Il voto medio dato ai/alle nostri/e insegnanti di giapponese a Bari è di 5,0 con più di 1 commenti.

15 €/ora

Le migliori tariffe: il 100% dei/delle nostri/e insegnanti offre la prima ora di lezione. In media, le lezioni di giapponese a Bari costano 15€.

7 h

Veloci come saette, i/le nostri/e insegnanti ti rispondono in 7h.

Imparare non è mai
stato così semplice

2. Organizza le tue lezioni private di giapponese a Bari

Parla con l'insegnante di giapponese per condividere le tue necessità e disponibilità. Programma le lezioni di giapponese e pagale in tutta sicurezza attraverso la chat Superprof.
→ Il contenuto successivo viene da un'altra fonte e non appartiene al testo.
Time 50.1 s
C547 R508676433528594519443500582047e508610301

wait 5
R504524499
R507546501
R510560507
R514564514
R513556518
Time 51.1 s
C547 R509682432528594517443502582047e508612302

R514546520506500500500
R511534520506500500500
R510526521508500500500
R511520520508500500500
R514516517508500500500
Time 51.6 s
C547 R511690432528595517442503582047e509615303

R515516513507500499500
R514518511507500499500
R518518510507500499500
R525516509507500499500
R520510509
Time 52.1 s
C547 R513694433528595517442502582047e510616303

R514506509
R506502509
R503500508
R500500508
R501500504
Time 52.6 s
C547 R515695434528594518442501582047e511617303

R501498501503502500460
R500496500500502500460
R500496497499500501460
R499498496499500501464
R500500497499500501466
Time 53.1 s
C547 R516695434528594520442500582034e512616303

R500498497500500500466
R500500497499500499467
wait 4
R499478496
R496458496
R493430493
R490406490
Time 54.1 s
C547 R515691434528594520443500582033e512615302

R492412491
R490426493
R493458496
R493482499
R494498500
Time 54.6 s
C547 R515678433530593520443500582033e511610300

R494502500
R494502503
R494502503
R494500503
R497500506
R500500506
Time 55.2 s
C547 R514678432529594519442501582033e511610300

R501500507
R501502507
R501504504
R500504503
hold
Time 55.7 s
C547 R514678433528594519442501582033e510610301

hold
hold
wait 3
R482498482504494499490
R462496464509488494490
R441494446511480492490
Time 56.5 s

Trovare dei corsi di giapponese a Bari non è mai stato così facile.

3. Vivi nuove esperienze

Il "Pass Alunno" ti consente l'accesso illimitato a tutti/e gli/le insegnanti, coach, maestri/e alle masterclass di Giapponese a Bari, o in altre cittĂ , oppure online, per 1 mese. Un mese intero per scoprire nuove passioni.

Le domande piĂą frequenti:

✒️Come gli/le allievi/e valutano i/le professori/esse di lingua giapponese a Bari?

Su 1 recensioni, gli/le alunni/e attribuiscono una valutazione media di 5,0 su 5.

 

Gli/le allievi/e danno un punteggio medio di 5,0 su cinque su una selezione di 1 valutazioni.

 

L'équipe Superprof è disponibile per offrirti un rapido sostegno (per telefono o mail cinque giorni su sette) se dovessi incontrare qualsiasi inconveniente, o in caso di dubbi per una lezione.

 

Scopri le FAQ!

👩🏻‍🏫Quanti/e insegnanti privati/e sono disponibili per dispensare corsi privati di giapponese a Bari?

A Bari e nei dintorni ci sono 3 insegnanti di lingua giapponese disponibili per corsi.

 

Puoi visitare i cv dei/delle tutor e scegliere il/la professore/essa che più si adatta ai tuoi bisogni a Bari.

 

Per poter fare la scelta giusta, leggi con attenzione i loro percorsi.

💻 Se trovo un/una maestro/a di giapponese adatto/a alle mie esigenze ma nessuno di noi può spostarsi, è possibile fare le lezioni a distanza?

Certamente! La maggior parte dei/delle nostri/e insegnanti, oltre a dispensare lezioni presenziali, propongono corsi a distanza.

 

Le lezioni via webcam sono meno care rispetto ai corsi a domicilio perché non ci sono supplementi di spostamento e sono più flessibili con l'orario perché si risparmia il tempo del tragitto.

I corsi di giapponese via webcam sono un'eccellente opzione per continuare a imparare a domicilio.

 

đź’ˇ Con quale obiettivo seguire una lezione di lingua giapponese a Bari?

Le lezioni di giapponese con un/una professore/essa ti permetteranno di progredire in un arco di tempo breve e scoprire tutti i segreti della lingua nipponica.

Potrai scegliere il/la professore/essa che meglio risponde alle tue esigenze e pianificare di persona o a distanza le lezioni di giapponese in totale autonomia!

 

Un'interfaccia apposita è disponibile per comunicare con il/la professore/essa per programmare le lezioni di giapponese con tranquillità.

Il nostro motore di ricerca ti permetterĂ  di trovare la perla rara tra 3 tutor di giapponese a Bari.

 

Fai click e lancia la ricerca!

đź’¸ A quanto ammonta in media un corso a domicilio di giapponese a Bari e nei dintorni?

A Bari la tariffa media di un corso a domicilio di giapponese è di 15 €.

L’esperienza dei/delle maestri/e, il luogo dove si svolgeranno le lezioni (online o a casa dell'insegnante) e la posizione geografica o ancora la qualità dei corsi che si intende seguire e le tempistiche sono fattori che possono influire sul prezzo delle lezioni.

Molti/e insegnanti offrono la prima ora gratuita (piĂą del 97%)!

 

Voglia di iimparare?

Potrai scegliere tra moltissimi insegnanti di talento!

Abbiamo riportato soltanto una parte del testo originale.